BK DPRD Gorontalo yang terbentuk pada akhir 2024 untuk periode keanggotaan 2024–2029 telah menerima sembilan pengaduan dari masyarakat. Seluruh laporan itu menyoroti dugaan pelanggaran etika dan tata tertib oleh anggota DPRD.
Sebelumnya, BK menjatuhkan sanksi pemberhentian kepada seorang anggota DPRD berinisial WM. Setelah putusan tersebut, BK melanjutkan pemeriksaan terhadap dua laporan lain. BK telah menggelar persidangan berulang sejak akhir 2025 sebelum akhirnya mengambil keputusan pada pekan ini.
BK menggelar rapat pengambilan keputusan secara maraton. Rapat dimulai sekitar pukul 13.00 Wita dan berakhir menjelang waktu Magrib.

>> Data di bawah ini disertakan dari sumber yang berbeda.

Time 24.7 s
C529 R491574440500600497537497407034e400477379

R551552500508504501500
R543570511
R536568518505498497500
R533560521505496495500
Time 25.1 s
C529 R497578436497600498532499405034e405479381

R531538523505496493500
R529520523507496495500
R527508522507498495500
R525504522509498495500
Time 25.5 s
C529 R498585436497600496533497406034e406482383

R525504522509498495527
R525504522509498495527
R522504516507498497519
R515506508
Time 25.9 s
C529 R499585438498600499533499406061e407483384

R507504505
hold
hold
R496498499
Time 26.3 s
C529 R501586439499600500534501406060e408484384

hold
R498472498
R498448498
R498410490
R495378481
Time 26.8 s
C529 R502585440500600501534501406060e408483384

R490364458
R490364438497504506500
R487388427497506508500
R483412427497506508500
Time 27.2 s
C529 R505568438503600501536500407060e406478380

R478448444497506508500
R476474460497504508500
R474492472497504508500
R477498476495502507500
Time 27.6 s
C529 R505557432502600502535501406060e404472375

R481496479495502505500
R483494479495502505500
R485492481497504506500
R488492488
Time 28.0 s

Wakil Ketua BK DPRD Provinsi Gorontalo, Umar Karim, membenarkan pelaksanaan rapat tersebut. Namun, ia belum mau membeberkan rincian isi putusan.
“Benar, hari ini BK sudah memutus dua perkara yang dilaporkan masyarakat. Tapi kami belum bisa menyampaikan hasilnya ke publik,” kata Umar Karim saat dikonfirmasi.
Ia menegaskan, DPRD Provinsi Gorontalo akan mengumumkan keputusan resmi itu melalui forum Rapat Paripurna.
“Nanti hasilnya kami sampaikan dalam rapat paripurna,” ujarnya.